With the advancement of genomics, predicting and preventing diseases that are preventable will definitely bring a new facet to medical practice. We had illustrated that with the availability of a local genome database, we could predict disease risks in our population using a validated bioinformatics pipeline and the established GWAS and ClinVar database. The pipeline will help strategize experimental research to prioritize studies on the SNPs with predicted functional impact as thousands and millions of SNPs with unknown functions are detected using whole-genome sequencing technologies.

In this study, a bioinformatics pipeline was developed and validated to predict the effects of nsSNPs, rs1126809, rs757978, and rs10936600 on the functional and structural changes on TYR, FARP2, and LRRC34 proteins, respectively. The analysis also provides significant insight into the deleterious effects of these nsSNPs on the protein structures.

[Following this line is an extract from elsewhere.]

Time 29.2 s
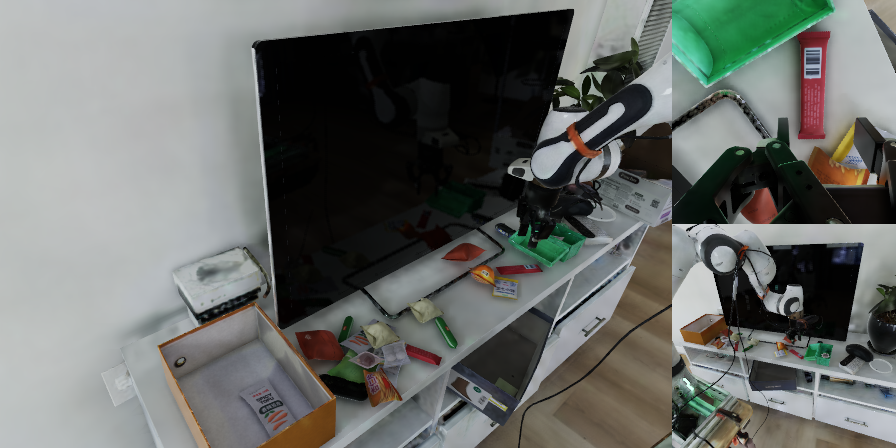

These three (3) nsSNPs were predicted to confer high risks of multiple myeloma, chronic lymphocytic leukemia, and basal cell carcinoma or squamous cell carcinoma in the Orang Asli and Malays population. The prediction pipeline developed in this study helps to reduce the number of extensive investigations and wet lab experiments which are required to explain the impacts of these nsSNPs on the structures and functions of these proteins. We intend to analyze further the risks conferred by these SNPs in the cancer patients in the local population.

We believed that a similar approach could be used to develop and validate bioinformatics pipelines in annotating and predicting the functional effects of SNPs related to other diseases. This study also allows us to establish a database of predicted phenotypes based on the new SNPs identified in our population.